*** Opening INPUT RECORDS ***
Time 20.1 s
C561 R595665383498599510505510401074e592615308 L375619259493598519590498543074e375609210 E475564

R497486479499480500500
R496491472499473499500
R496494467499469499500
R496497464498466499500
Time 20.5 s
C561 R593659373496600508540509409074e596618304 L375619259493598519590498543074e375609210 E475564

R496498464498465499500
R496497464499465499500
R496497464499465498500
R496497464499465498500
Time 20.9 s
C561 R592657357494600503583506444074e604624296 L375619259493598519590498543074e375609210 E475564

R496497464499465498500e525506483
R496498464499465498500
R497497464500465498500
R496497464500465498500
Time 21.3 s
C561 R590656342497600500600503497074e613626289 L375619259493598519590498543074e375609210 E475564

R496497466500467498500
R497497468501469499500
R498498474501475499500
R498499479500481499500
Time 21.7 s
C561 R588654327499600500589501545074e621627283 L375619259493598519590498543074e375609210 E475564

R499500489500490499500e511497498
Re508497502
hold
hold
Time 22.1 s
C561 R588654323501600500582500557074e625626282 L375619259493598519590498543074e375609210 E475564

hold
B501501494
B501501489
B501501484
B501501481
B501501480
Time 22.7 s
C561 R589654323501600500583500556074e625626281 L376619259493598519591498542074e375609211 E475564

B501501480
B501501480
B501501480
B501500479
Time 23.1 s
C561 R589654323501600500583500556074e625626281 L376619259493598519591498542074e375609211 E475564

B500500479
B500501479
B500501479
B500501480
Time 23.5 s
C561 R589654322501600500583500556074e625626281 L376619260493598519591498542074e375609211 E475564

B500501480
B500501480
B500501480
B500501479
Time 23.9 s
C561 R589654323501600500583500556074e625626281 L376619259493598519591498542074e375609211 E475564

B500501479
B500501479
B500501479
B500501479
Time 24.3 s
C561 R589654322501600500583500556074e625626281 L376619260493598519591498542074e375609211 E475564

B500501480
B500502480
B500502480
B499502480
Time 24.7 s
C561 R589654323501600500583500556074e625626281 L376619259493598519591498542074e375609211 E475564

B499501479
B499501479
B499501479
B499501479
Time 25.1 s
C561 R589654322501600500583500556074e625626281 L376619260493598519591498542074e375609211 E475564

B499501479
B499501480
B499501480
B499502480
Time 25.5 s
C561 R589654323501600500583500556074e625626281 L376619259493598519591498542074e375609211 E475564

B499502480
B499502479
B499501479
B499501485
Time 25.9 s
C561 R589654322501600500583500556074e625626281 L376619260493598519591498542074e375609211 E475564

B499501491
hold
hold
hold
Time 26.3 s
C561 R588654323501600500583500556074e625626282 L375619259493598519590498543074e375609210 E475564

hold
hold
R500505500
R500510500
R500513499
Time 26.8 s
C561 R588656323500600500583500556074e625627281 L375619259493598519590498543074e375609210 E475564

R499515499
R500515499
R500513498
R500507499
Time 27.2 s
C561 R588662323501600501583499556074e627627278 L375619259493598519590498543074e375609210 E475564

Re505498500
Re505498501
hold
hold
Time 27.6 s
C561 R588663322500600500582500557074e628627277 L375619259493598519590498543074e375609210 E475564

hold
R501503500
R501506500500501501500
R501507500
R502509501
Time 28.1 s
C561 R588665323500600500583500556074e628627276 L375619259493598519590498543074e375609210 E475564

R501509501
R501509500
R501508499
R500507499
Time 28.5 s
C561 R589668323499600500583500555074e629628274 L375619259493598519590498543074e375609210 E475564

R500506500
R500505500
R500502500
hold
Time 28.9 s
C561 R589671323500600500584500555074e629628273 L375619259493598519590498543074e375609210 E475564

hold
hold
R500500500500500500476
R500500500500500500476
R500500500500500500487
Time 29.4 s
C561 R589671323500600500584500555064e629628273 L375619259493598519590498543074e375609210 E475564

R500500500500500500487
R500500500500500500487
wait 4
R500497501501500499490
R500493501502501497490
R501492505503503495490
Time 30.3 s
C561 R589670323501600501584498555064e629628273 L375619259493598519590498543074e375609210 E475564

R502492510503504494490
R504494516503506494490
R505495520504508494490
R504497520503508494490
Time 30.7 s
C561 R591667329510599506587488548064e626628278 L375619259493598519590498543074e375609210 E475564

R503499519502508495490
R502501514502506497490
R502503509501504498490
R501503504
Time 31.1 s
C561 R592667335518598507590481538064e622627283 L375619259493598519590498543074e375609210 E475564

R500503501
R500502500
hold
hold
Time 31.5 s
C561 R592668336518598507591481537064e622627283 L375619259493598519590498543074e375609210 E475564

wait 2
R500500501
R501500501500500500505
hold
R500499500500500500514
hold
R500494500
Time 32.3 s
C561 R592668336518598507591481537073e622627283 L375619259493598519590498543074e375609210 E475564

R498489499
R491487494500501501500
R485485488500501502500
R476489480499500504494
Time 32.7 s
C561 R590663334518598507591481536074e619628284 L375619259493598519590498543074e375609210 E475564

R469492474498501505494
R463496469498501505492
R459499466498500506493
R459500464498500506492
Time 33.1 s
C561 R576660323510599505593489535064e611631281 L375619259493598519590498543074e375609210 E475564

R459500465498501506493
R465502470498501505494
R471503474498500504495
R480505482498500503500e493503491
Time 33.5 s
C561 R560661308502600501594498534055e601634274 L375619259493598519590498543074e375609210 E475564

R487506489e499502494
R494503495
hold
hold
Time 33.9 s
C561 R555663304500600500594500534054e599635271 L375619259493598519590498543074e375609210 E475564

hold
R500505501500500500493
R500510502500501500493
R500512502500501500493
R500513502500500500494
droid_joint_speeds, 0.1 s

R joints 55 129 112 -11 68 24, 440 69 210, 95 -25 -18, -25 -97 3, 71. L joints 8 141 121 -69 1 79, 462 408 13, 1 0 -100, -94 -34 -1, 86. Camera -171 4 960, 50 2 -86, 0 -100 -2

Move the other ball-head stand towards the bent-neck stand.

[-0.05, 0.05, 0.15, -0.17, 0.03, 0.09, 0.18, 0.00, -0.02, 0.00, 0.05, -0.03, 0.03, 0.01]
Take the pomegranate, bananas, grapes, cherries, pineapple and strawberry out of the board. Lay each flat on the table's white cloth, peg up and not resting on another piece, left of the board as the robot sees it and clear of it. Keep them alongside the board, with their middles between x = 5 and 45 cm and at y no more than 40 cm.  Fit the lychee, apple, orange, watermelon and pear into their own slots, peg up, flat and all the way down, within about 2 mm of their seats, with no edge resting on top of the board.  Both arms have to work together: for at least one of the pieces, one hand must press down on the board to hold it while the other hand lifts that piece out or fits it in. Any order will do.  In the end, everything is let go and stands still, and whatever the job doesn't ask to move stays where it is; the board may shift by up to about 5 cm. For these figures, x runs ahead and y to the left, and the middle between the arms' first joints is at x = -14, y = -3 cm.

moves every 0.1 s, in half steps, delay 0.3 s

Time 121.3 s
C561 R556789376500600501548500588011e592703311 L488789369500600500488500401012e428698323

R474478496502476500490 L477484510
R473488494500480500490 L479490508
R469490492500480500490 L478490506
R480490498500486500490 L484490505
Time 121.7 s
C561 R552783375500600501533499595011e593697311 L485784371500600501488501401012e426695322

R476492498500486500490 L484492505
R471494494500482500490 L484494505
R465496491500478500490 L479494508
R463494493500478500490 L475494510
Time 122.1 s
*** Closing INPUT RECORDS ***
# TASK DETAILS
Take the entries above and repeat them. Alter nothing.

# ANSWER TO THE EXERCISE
Time 20.1 s
C561 R595665383498599510505510401074e592615308 L375619259493598519590498543074e375609210 E475564

R497486479499480500500
R496491472499473499500
R496494467499469499500
R496497464498466499500
Time 20.5 s
C561 R593659373496600508540509409074e596618304 L375619259493598519590498543074e375609210 E475564

R496498464498465499500
R496497464499465499500
R496497464499465498500
R496497464499465498500
Time 20.9 s
C561 R592657357494600503583506444074e604624296 L375619259493598519590498543074e375609210 E475564

R496497464499465498500e525506483
R496498464499465498500
R497497464500465498500
R496497464500465498500
Time 21.3 s
C561 R590656342497600500600503497074e613626289 L375619259493598519590498543074e375609210 E475564

R496497466500467498500
R497497468501469499500
R498498474501475499500
R498499479500481499500
Time 21.7 s
C561 R588654327499600500589501545074e621627283 L375619259493598519590498543074e375609210 E475564

R499500489500490499500e511497498
Re508497502
hold
hold
Time 22.1 s
C561 R588654323501600500582500557074e625626282 L375619259493598519590498543074e375609210 E475564

hold
B501501494
B501501489
B501501484
B501501481
B501501480
Time 22.7 s
C561 R589654323501600500583500556074e625626281 L376619259493598519591498542074e375609211 E475564

B501501480
B501501480
B501501480
B501500479
Time 23.1 s
C561 R589654323501600500583500556074e625626281 L376619259493598519591498542074e375609211 E475564

B500500479
B500501479
B500501479
B500501480
Time 23.5 s
C561 R589654322501600500583500556074e625626281 L376619260493598519591498542074e375609211 E475564

B500501480
B500501480
B500501480
B500501479
Time 23.9 s
C561 R589654323501600500583500556074e625626281 L376619259493598519591498542074e375609211 E475564

B500501479
B500501479
B500501479
B500501479
Time 24.3 s
C561 R589654322501600500583500556074e625626281 L376619260493598519591498542074e375609211 E475564

B500501480
B500502480
B500502480
B499502480
Time 24.7 s
C561 R589654323501600500583500556074e625626281 L376619259493598519591498542074e375609211 E475564

B499501479
B499501479
B499501479
B499501479
Time 25.1 s
C561 R589654322501600500583500556074e625626281 L376619260493598519591498542074e375609211 E475564

B499501479
B499501480
B499501480
B499502480
Time 25.5 s
C561 R589654323501600500583500556074e625626281 L376619259493598519591498542074e375609211 E475564

B499502480
B499502479
B499501479
B499501485
Time 25.9 s
C561 R589654322501600500583500556074e625626281 L376619260493598519591498542074e375609211 E475564

B499501491
hold
hold
hold
Time 26.3 s
C561 R588654323501600500583500556074e625626282 L375619259493598519590498543074e375609210 E475564

hold
hold
R500505500
R500510500
R500513499
Time 26.8 s
C561 R588656323500600500583500556074e625627281 L375619259493598519590498543074e375609210 E475564

R499515499
R500515499
R500513498
R500507499
Time 27.2 s
C561 R588662323501600501583499556074e627627278 L375619259493598519590498543074e375609210 E475564

Re505498500
Re505498501
hold
hold
Time 27.6 s
C561 R588663322500600500582500557074e628627277 L375619259493598519590498543074e375609210 E475564

hold
R501503500
R501506500500501501500
R501507500
R502509501
Time 28.1 s
C561 R588665323500600500583500556074e628627276 L375619259493598519590498543074e375609210 E475564

R501509501
R501509500
R501508499
R500507499
Time 28.5 s
C561 R589668323499600500583500555074e629628274 L375619259493598519590498543074e375609210 E475564

R500506500
R500505500
R500502500
hold
Time 28.9 s
C561 R589671323500600500584500555074e629628273 L375619259493598519590498543074e375609210 E475564

hold
hold
R500500500500500500476
R500500500500500500476
R500500500500500500487
Time 29.4 s
C561 R589671323500600500584500555064e629628273 L375619259493598519590498543074e375609210 E475564

R500500500500500500487
R500500500500500500487
wait 4
R500497501501500499490
R500493501502501497490
R501492505503503495490
Time 30.3 s
C561 R589670323501600501584498555064e629628273 L375619259493598519590498543074e375609210 E475564

R502492510503504494490
R504494516503506494490
R505495520504508494490
R504497520503508494490
Time 30.7 s
C561 R591667329510599506587488548064e626628278 L375619259493598519590498543074e375609210 E475564

R503499519502508495490
R502501514502506497490
R502503509501504498490
R501503504
Time 31.1 s
C561 R592667335518598507590481538064e622627283 L375619259493598519590498543074e375609210 E475564

R500503501
R500502500
hold
hold
Time 31.5 s
C561 R592668336518598507591481537064e622627283 L375619259493598519590498543074e375609210 E475564

wait 2
R500500501
R501500501500500500505
hold
R500499500500500500514
hold
R500494500
Time 32.3 s
C561 R592668336518598507591481537073e622627283 L375619259493598519590498543074e375609210 E475564

R498489499
R491487494500501501500
R485485488500501502500
R476489480499500504494
Time 32.7 s
C561 R590663334518598507591481536074e619628284 L375619259493598519590498543074e375609210 E475564

R469492474498501505494
R463496469498501505492
R459499466498500506493
R459500464498500506492
Time 33.1 s
C561 R576660323510599505593489535064e611631281 L375619259493598519590498543074e375609210 E475564

R459500465498501506493
R465502470498501505494
R471503474498500504495
R480505482498500503500e493503491
Time 33.5 s
C561 R560661308502600501594498534055e601634274 L375619259493598519590498543074e375609210 E475564

R487506489e499502494
R494503495
hold
hold
Time 33.9 s
C561 R555663304500600500594500534054e599635271 L375619259493598519590498543074e375609210 E475564

hold
R500505501500500500493
R500510502500501500493
R500512502500501500493
R500513502500500500494
droid_joint_speeds, 0.1 s

R joints 55 129 112 -11 68 24, 440 69 210, 95 -25 -18, -25 -97 3, 71. L joints 8 141 121 -69 1 79, 462 408 13, 1 0 -100, -94 -34 -1, 86. Camera -171 4 960, 50 2 -86, 0 -100 -2

Move the other ball-head stand towards the bent-neck stand.

[-0.05, 0.05, 0.15, -0.17, 0.03, 0.09, 0.18, 0.00, -0.02, 0.00, 0.05, -0.03, 0.03, 0.01]
Take the pomegranate, bananas, grapes, cherries, pineapple and strawberry out of the board. Lay each flat on the table's white cloth, peg up and not resting on another piece, left of the board as the robot sees it and clear of it. Keep them alongside the board, with their middles between x = 5 and 45 cm and at y no more than 40 cm.  Fit the lychee, apple, orange, watermelon and pear into their own slots, peg up, flat and all the way down, within about 2 mm of their seats, with no edge resting on top of the board.  Both arms have to work together: for at least one of the pieces, one hand must press down on the board to hold it while the other hand lifts that piece out or fits it in. Any order will do.  In the end, everything is let go and stands still, and whatever the job doesn't ask to move stays where it is; the board may shift by up to about 5 cm. For these figures, x runs ahead and y to the left, and the middle between the arms' first joints is at x = -14, y = -3 cm.

moves every 0.1 s, in half steps, delay 0.3 s

Time 121.3 s
C561 R556789376500600501548500588011e592703311 L488789369500600500488500401012e428698323

R474478496502476500490 L477484510
R473488494500480500490 L479490508
R469490492500480500490 L478490506
R480490498500486500490 L484490505
Time 121.7 s
C561 R552783375500600501533499595011e593697311 L485784371500600501488501401012e426695322

R476492498500486500490 L484492505
R471494494500482500490 L484494505
R465496491500478500490 L479494508
R463494493500478500490 L475494510
Time 122.1 s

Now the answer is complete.